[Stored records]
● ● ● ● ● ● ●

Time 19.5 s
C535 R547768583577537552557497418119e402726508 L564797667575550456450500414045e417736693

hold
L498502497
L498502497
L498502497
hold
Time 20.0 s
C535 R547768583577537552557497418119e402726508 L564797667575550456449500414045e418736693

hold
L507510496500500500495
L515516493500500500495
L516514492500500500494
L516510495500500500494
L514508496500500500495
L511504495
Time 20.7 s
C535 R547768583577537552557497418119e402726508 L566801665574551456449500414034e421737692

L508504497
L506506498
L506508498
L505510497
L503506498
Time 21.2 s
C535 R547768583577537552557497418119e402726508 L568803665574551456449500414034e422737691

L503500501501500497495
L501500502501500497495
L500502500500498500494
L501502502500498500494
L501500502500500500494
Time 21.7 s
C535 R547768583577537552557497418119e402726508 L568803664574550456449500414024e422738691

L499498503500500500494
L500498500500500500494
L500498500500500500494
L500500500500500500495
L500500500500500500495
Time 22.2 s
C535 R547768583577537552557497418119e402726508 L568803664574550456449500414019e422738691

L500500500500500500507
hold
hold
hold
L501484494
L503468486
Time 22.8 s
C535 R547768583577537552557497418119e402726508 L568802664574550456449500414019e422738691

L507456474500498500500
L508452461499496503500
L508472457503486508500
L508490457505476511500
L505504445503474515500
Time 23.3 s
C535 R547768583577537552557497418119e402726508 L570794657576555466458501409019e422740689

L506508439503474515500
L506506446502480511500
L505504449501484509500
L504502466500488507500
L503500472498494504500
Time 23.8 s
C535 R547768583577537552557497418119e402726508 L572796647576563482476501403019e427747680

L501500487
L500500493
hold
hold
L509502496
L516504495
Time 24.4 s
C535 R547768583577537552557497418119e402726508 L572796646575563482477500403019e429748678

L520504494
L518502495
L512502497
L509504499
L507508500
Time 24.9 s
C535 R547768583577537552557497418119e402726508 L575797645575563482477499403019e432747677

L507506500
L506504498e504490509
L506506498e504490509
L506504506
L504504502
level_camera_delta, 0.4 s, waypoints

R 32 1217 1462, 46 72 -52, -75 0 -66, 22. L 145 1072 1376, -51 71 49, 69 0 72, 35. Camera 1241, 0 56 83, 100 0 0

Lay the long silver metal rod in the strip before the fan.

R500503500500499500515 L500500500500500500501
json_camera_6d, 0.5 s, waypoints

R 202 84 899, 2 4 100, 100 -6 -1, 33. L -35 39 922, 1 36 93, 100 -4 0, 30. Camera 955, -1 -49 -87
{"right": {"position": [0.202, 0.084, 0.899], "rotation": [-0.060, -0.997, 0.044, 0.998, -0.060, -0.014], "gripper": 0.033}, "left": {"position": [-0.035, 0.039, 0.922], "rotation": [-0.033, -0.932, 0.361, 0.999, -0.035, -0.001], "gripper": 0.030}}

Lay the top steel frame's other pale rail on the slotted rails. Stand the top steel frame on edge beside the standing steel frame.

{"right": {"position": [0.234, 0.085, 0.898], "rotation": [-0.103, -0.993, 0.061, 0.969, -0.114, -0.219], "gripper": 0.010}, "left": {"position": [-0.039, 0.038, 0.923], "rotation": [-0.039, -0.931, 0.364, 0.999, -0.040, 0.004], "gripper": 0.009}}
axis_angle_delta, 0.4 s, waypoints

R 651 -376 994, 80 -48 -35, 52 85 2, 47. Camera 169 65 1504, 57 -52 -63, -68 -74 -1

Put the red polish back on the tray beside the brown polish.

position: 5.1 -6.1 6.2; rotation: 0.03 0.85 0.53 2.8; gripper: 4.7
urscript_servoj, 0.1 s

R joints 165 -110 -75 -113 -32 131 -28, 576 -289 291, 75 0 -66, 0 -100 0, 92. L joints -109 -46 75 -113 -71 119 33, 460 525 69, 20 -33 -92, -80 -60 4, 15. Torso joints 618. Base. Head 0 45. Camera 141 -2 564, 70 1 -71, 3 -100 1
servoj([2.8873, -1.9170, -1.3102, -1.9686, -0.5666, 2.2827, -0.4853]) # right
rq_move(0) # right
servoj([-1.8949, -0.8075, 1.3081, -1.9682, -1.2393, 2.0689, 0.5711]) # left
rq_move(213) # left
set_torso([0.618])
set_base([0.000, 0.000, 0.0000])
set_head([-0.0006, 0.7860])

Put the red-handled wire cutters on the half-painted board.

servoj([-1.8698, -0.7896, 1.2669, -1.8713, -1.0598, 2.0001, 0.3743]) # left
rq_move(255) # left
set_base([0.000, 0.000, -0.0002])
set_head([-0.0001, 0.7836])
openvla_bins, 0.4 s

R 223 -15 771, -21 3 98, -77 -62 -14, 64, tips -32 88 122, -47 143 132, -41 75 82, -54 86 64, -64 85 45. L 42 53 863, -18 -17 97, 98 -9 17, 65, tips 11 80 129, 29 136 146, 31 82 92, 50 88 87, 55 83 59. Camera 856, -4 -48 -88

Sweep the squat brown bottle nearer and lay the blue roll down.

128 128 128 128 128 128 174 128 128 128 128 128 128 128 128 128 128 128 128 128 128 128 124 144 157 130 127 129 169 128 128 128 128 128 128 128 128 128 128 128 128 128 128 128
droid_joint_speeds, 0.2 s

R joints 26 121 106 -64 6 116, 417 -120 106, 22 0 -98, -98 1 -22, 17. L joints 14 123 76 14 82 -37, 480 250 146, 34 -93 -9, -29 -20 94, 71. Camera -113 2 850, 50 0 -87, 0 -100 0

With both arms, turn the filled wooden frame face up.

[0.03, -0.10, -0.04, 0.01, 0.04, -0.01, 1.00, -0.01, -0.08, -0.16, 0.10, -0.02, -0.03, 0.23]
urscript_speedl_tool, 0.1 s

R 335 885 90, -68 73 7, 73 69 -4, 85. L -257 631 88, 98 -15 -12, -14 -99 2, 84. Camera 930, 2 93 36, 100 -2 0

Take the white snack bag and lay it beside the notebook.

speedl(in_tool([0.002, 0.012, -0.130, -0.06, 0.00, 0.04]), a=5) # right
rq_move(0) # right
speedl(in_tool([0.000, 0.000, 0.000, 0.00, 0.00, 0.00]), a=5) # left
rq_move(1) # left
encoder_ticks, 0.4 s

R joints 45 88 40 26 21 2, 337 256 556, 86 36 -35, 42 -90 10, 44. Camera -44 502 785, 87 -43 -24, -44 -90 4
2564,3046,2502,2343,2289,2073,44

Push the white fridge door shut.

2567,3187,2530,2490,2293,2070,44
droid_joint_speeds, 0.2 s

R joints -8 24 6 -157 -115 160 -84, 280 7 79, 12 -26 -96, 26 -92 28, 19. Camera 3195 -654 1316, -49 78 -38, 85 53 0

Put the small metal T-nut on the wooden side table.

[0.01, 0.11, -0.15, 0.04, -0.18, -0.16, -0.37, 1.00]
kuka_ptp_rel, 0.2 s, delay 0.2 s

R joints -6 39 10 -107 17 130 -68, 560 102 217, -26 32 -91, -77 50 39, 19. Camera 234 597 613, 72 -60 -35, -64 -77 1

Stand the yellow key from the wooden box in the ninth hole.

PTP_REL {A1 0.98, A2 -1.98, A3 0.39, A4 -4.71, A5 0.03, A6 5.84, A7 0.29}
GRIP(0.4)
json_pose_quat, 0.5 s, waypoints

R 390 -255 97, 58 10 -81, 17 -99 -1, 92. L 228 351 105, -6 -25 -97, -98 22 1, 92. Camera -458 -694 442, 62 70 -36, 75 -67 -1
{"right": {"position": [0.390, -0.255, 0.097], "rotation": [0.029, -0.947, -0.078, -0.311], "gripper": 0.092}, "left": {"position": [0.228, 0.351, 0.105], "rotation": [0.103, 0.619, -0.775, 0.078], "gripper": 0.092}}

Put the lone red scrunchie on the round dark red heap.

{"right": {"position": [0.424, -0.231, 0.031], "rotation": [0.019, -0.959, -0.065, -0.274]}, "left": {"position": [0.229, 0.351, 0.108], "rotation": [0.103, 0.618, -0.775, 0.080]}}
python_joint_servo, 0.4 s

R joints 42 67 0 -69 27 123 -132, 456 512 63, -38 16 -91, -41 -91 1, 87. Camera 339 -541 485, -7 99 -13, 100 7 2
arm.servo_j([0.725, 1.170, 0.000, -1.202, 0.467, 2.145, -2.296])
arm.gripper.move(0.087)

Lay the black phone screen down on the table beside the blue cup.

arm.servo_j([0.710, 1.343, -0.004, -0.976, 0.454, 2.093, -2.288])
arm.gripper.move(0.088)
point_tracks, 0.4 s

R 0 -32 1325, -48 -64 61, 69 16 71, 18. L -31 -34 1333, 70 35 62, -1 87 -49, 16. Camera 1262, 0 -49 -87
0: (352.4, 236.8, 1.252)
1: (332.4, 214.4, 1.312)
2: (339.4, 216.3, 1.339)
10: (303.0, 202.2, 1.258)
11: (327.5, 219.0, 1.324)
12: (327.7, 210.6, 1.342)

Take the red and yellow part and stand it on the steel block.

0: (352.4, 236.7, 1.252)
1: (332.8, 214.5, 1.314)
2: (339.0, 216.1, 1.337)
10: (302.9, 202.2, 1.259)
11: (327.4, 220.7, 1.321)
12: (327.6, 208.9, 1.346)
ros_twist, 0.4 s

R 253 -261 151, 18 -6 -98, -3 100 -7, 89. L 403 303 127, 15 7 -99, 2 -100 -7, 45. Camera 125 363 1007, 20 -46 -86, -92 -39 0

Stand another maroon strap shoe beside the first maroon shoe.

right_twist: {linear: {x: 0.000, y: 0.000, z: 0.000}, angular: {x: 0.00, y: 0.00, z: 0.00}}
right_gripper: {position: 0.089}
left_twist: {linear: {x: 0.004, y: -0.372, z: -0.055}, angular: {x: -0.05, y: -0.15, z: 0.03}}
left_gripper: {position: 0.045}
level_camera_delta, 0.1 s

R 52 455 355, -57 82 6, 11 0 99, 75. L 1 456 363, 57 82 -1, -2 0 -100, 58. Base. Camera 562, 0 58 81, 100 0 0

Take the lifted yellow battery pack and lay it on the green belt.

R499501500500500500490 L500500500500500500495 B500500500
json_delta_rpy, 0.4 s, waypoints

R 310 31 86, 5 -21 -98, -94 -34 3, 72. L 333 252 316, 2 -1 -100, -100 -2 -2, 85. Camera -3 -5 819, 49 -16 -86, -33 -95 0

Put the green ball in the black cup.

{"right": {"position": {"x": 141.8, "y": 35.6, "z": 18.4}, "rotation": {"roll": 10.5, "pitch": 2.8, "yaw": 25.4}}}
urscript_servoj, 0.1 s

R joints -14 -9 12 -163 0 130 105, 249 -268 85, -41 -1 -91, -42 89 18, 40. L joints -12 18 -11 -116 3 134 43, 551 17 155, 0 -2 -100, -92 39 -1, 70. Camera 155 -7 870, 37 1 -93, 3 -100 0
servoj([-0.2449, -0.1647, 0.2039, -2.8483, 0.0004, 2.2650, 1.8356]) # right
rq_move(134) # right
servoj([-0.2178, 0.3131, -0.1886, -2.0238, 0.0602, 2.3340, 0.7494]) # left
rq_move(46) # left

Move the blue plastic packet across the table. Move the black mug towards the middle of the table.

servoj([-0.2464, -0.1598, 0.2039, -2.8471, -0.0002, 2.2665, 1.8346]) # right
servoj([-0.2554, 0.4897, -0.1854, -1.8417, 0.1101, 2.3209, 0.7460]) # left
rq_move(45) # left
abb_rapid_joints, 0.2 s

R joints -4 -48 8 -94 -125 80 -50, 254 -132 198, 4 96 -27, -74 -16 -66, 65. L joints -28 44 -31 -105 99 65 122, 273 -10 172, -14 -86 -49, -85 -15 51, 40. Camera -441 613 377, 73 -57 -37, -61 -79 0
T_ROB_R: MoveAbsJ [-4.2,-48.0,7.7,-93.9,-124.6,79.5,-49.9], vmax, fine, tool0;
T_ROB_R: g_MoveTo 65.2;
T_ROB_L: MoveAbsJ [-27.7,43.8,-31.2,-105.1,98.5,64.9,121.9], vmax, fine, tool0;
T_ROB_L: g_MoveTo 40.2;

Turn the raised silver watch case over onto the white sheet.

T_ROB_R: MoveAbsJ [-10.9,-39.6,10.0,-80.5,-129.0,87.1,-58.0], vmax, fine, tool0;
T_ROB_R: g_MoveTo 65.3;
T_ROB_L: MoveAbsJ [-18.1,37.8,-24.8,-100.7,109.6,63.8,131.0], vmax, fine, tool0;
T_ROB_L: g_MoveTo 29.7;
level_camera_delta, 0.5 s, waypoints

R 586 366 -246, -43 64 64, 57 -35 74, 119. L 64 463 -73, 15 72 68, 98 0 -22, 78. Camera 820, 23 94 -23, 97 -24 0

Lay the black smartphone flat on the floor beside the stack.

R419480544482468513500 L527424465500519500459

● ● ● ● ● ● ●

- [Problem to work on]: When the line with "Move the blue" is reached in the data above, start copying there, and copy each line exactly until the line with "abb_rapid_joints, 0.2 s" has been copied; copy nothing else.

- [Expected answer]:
Move the blue plastic packet across the table. Move the black mug towards the middle of the table.

servoj([-0.2464, -0.1598, 0.2039, -2.8471, -0.0002, 2.2665, 1.8346]) # right
servoj([-0.2554, 0.4897, -0.1854, -1.8417, 0.1101, 2.3209, 0.7460]) # left
rq_move(45) # left
abb_rapid_joints, 0.2 s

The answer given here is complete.